5) While sitting on your daughter's bed, suddenly remember that your
daughter's fiancé no longer drinks coffee or anything with caffeine.
a) Make another trip to the grocery store to buy herb tea.
i) Try to remember if he likes mint tea or hates it.
ii) It's one of the two, but which?
iii) Buy mint tea and two other kinds of herb tea.
b) Wonder why you keep forgetting about the fiancé.
i) Resolve to do better since he will be joining your family,
dummy, and you don't want him wondering if you even
like him.
(1) Which you do, it's just hard getting used to
thinking about him.
(2) I mean, you've had your daughter for over thirty
years, and you know her like you know your own pulse.

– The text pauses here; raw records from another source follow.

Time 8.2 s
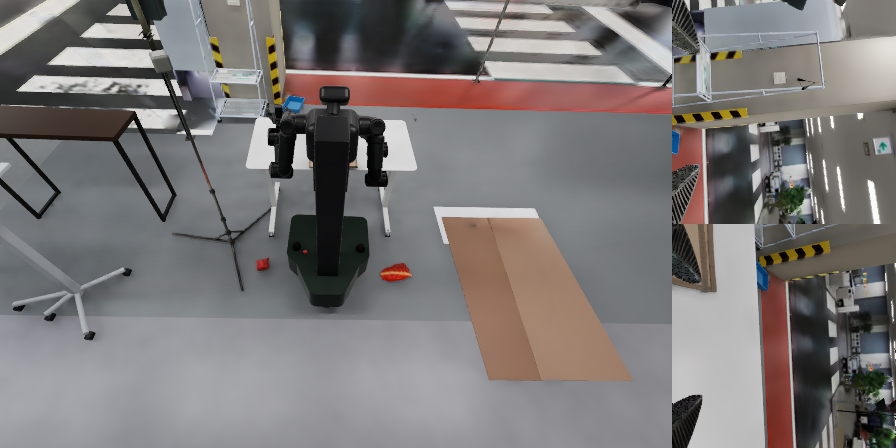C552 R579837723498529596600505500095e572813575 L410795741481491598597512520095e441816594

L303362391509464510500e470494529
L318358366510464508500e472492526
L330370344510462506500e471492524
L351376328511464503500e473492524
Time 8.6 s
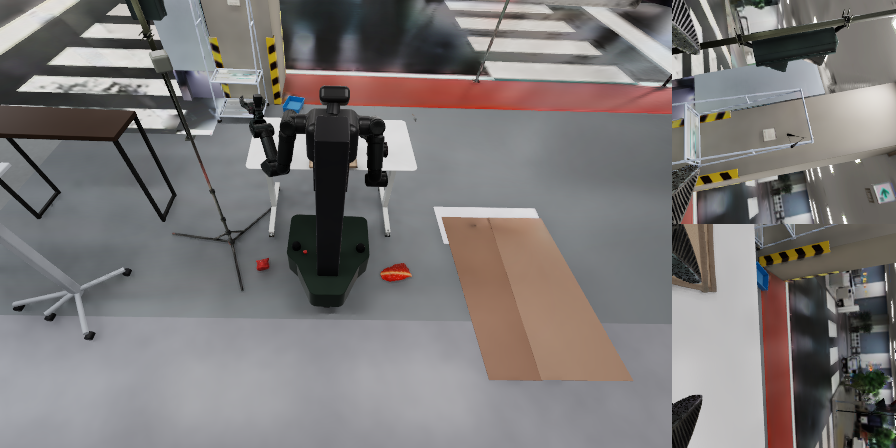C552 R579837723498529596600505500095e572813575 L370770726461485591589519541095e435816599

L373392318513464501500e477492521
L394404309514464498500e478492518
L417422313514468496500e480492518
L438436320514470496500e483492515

(3) And it's beyond strange that you can suddenly gain a
son, just like that.
(4) Not to mention that marriage can be hard on bright,
ambitious women, something that you discussed
ad nauseum with your girlfriends back in the seventies.
(5) Plus, you worry that the fiancé's confidence will
overwhelm your brilliant but slightly-less-confident
daughter, triggering every maternal instinct you possess.

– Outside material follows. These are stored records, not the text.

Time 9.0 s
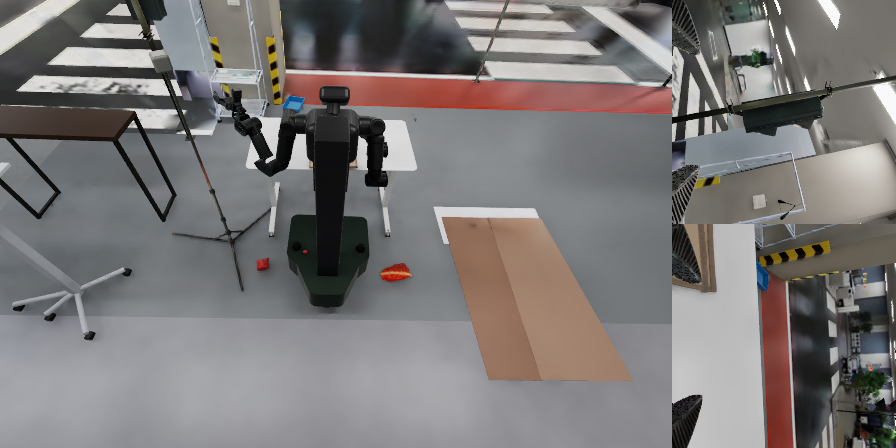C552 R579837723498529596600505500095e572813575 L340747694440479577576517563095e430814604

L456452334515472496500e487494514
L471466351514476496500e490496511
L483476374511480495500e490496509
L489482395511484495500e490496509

(6) And then there's that other worry,
(a) the small one,
(b) the one that flitted through your head the
last time they visited,
(c) the one you try to ignore,
(d) that maybe your daughter won't need you as
much anymore once she has a family of her own.
(7) But it's happening, sweetheart, so buck the fuck up.

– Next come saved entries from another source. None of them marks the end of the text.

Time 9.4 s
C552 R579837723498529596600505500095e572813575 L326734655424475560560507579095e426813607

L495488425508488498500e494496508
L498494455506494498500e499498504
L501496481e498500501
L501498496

c) While at the store (again), remember that your daughter's fiancé
future son-in-law loved your homemade almond cookies the last
time he came over.
i) Throw in a few tubes of almond paste since you still have
time to make a batch.
ii) Consider putting them back since your daughter likes them
too and might still be on that wedding diet and it would be
mean to expect her to resist home-made cookies.
iii) Take out the almond paste since you don't want to be a
mean mother and add in a bag of out-of-season cherries
for $11.99 a pound.
(1) Justify your purchase in your head—what's money
for if you can't use it to feed your child?
(2) Especially when said child is subsisting on basically
ice and spinach smoothies.
iv) Toss in a couple of limes and some ginger since you seem
to remember she uses them for those smoothies-from-hell.
(1) Resolve not to call them that or to make a face as
she drinks them.
(2) Understand that you will probably fail at this.
(3) Understand that she won't hold it against you.
6) Finally get home and log on to FlightAware so you can follow your
daughter's flight.
a) Tell your husband it will land on time.
b) Not that it matters, he's been ready to leave for the airport
for two hours.
7) Make one last sweep of the guest room, remembering to put out
the fizzy water that your future son-in-law likes on the bedside
table, next to the hydrangeas.
a) See? You are really trying here.
8) Send your husband out to pick up the kids.
9) Open the bag of oatmeal cookies and check to see if there are any
new videos of giant cats while you wait for everyone to arrive home.
a) There aren't.
i) But the ones that are already up are honestly insane.
ii) Resolve to show them to your husband after the kids
leave and the house is, once again, silent.
(1) You will both need a distraction by then.